Brother Umphred smilingly shook his head. "First you must believe truly and become catechumens. And further, King Casmir would be rageful; he would take vengeance on us all!"
Aillas picked up a stout length of driftwood. "Priest, this cudgel supersedes King Casmir. Marry us now, or I will break your head."
Suldrun took his arm. "No, Aillas! We will marry in the manner of the folk, and he shall witness; then there shall be no talk of who is a Christian and who is not."
Brother Umphred again demurred. "I cannot be a party to your pagan rite."
"You must," said Aillas.
The two stood by the table and chanted the peasant litany of wedlock:
"Witness, all, how we two take the vows of marriage! By this morsel, which together we eat."
The two divided a crust of bread and ate together.
"By this water, which together we drink."
The two drank water from the same cup.
"By this fire, which warms us both."
The two passed their hands through the flame of the candle.
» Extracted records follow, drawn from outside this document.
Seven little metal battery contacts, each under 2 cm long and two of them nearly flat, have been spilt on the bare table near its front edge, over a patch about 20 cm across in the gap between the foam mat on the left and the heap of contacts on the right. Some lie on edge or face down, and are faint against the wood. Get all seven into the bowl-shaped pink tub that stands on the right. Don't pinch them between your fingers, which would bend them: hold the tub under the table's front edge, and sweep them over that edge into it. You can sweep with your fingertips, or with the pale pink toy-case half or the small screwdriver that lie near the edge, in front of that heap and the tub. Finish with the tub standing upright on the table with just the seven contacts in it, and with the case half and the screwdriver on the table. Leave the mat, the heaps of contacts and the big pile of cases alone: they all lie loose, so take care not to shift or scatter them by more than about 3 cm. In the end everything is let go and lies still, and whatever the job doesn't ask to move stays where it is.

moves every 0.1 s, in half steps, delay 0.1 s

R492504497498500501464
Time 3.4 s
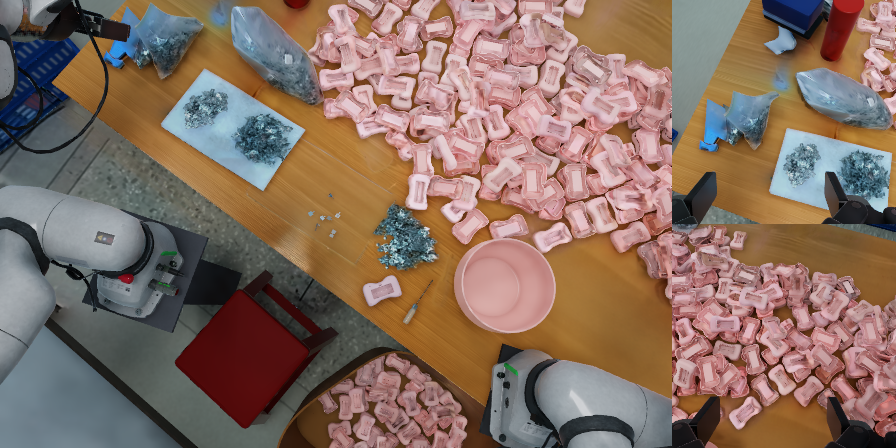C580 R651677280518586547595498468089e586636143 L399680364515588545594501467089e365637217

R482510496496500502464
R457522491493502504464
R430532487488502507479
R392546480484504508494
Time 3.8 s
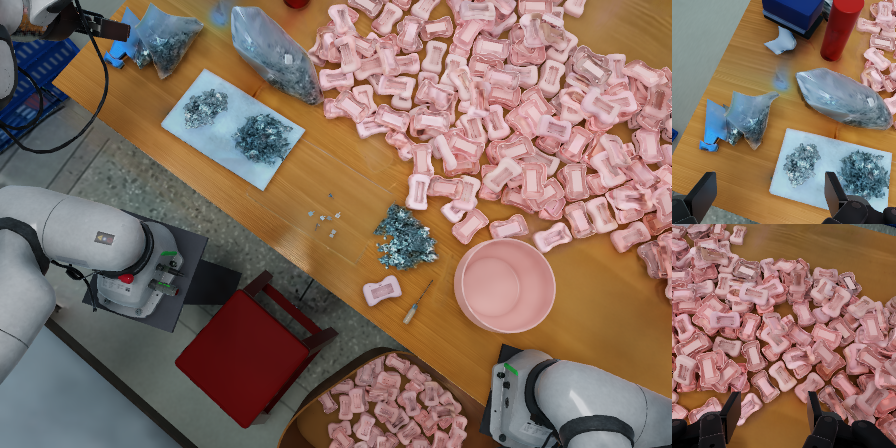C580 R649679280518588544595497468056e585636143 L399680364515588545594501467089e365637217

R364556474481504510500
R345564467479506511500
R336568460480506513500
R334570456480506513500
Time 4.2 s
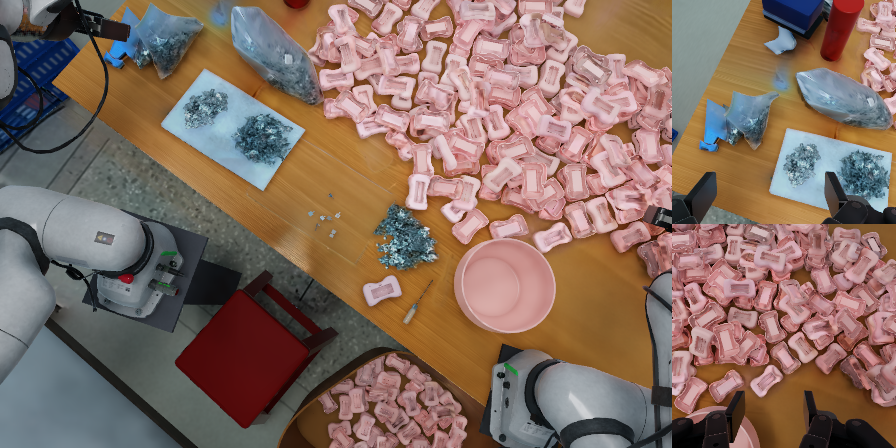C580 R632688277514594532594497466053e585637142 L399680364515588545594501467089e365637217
"By the blood which we mingle."
With a thin bodkin Aillas pricked Suldrun's finger, then his own, and joined the droplets of blood.
"By the love which binds our hearts together."
The two kissed, smiled.
"So we engage in solemn wedlock, and now declare ourselves man and wife, in accordance with the laws of man and the benevolent grace of Nature."
Aillas took up pen, ink and a sheet of parchment. "Write, priest! Tonight on this date I have witnessed the marriage of Suldrun and Aillas,' and sign your name."
With shaking hands Brother Umphred pushed away the pen. "I fear the wrath of King Casmir!"
"Priest, fear me more!"
In anguish Brother Umphred wrote as he was instructed. "Now let me go my way!"